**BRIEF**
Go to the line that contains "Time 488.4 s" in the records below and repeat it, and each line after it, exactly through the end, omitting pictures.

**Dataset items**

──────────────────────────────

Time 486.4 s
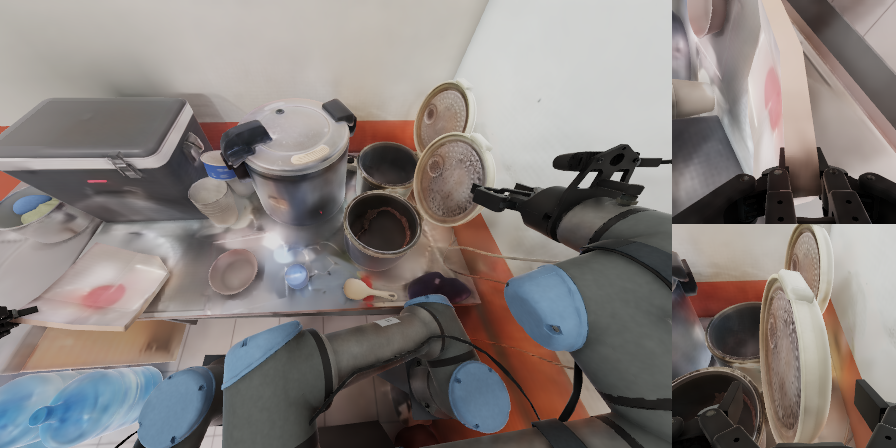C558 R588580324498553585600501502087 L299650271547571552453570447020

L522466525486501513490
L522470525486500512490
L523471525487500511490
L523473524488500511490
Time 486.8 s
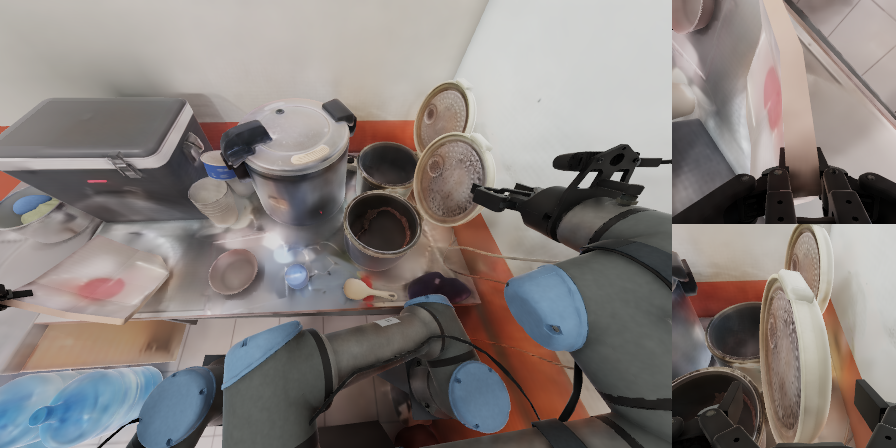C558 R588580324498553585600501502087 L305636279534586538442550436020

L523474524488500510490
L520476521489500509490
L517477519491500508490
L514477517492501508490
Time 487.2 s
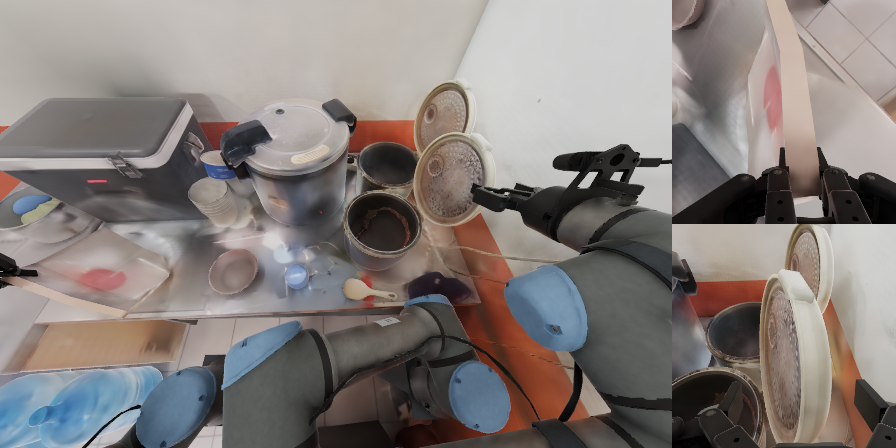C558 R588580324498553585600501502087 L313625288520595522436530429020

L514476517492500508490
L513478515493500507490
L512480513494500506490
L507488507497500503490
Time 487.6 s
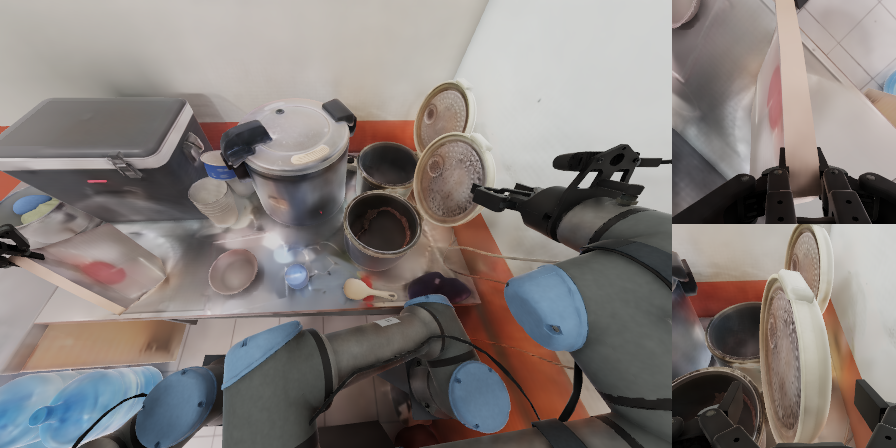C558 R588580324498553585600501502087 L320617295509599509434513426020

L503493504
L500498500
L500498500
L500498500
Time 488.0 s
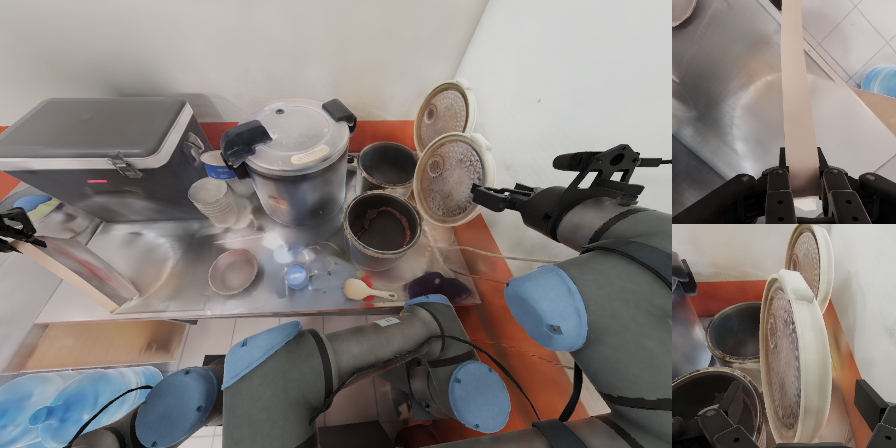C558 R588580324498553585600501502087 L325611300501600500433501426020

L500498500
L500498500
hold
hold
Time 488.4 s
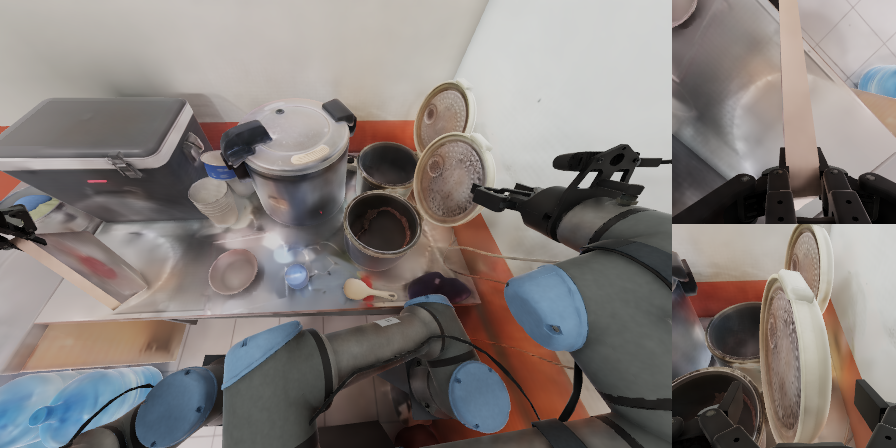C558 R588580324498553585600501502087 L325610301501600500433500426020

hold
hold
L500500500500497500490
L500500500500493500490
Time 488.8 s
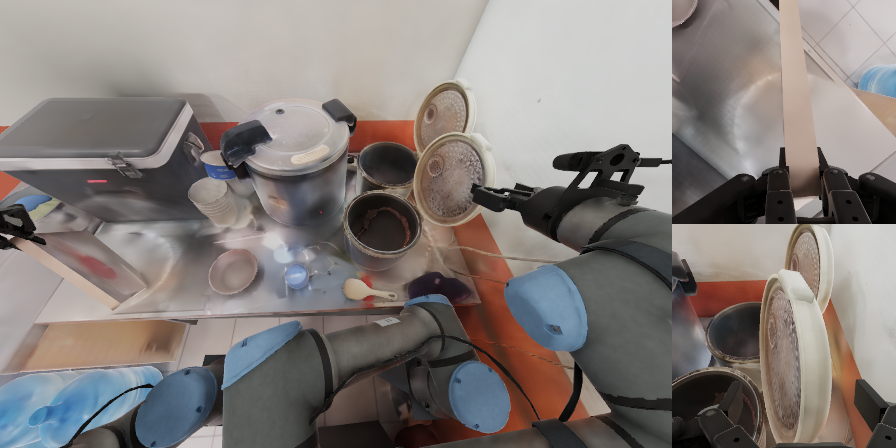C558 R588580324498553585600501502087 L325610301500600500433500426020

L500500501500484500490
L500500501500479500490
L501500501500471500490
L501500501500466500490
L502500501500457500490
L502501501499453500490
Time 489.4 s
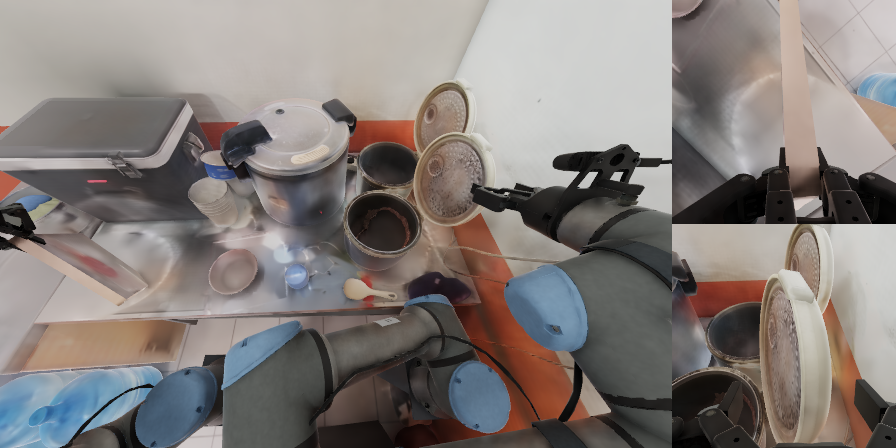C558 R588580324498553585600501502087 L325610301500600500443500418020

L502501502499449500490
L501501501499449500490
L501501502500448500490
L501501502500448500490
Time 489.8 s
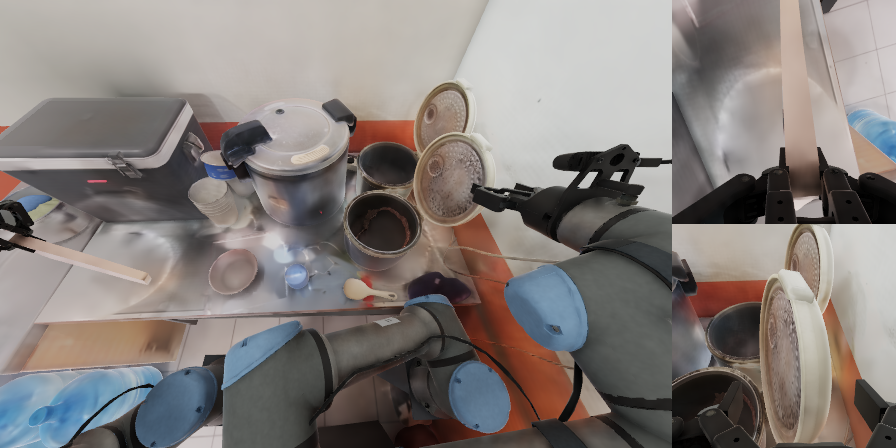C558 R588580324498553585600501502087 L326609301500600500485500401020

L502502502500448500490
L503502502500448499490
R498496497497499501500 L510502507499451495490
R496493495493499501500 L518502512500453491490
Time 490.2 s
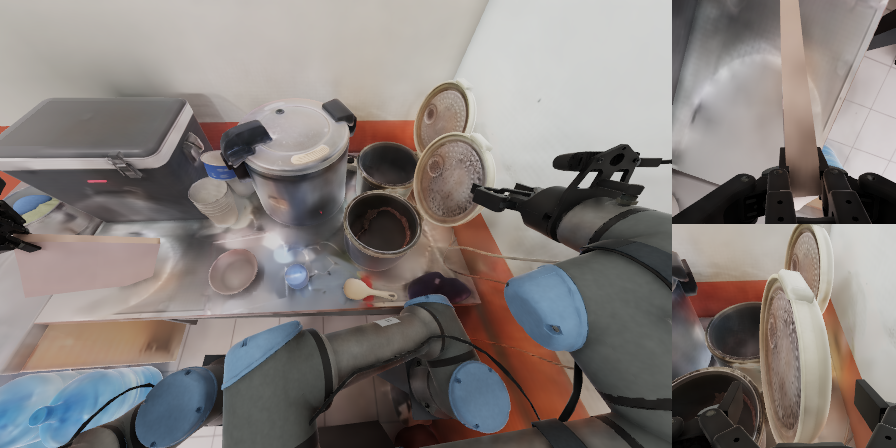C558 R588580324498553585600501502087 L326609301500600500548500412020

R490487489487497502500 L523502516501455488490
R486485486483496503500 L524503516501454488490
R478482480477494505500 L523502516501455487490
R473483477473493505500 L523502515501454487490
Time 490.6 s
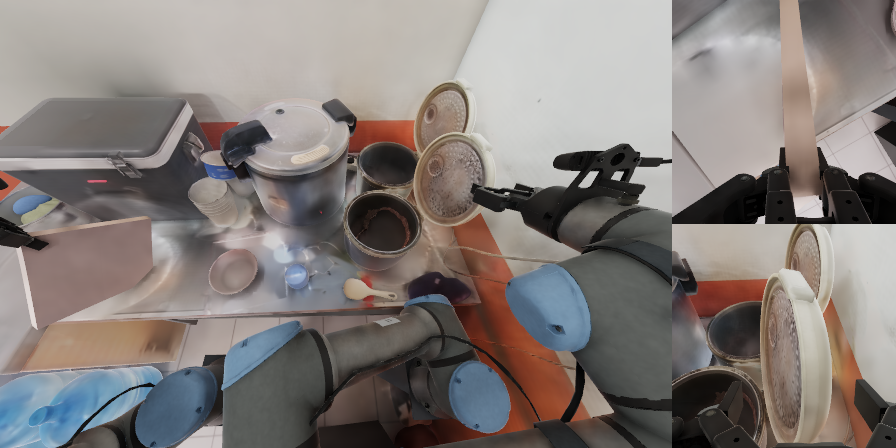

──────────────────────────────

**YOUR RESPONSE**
Time 488.4 s
C558 R588580324498553585600501502087 L325610301501600500433500426020

hold
hold
L500500500500497500490
L500500500500493500490
Time 488.8 s
C558 R588580324498553585600501502087 L325610301500600500433500426020

L500500501500484500490
L500500501500479500490
L501500501500471500490
L501500501500466500490
L502500501500457500490
L502501501499453500490
Time 489.4 s
C558 R588580324498553585600501502087 L325610301500600500443500418020

L502501502499449500490
L501501501499449500490
L501501502500448500490
L501501502500448500490
Time 489.8 s
C558 R588580324498553585600501502087 L326609301500600500485500401020

L502502502500448500490
L503502502500448499490
R498496497497499501500 L510502507499451495490
R496493495493499501500 L518502512500453491490
Time 490.2 s
C558 R588580324498553585600501502087 L326609301500600500548500412020

R490487489487497502500 L523502516501455488490
R486485486483496503500 L524503516501454488490
R478482480477494505500 L523502516501455487490
R473483477473493505500 L523502515501454487490
Time 490.6 s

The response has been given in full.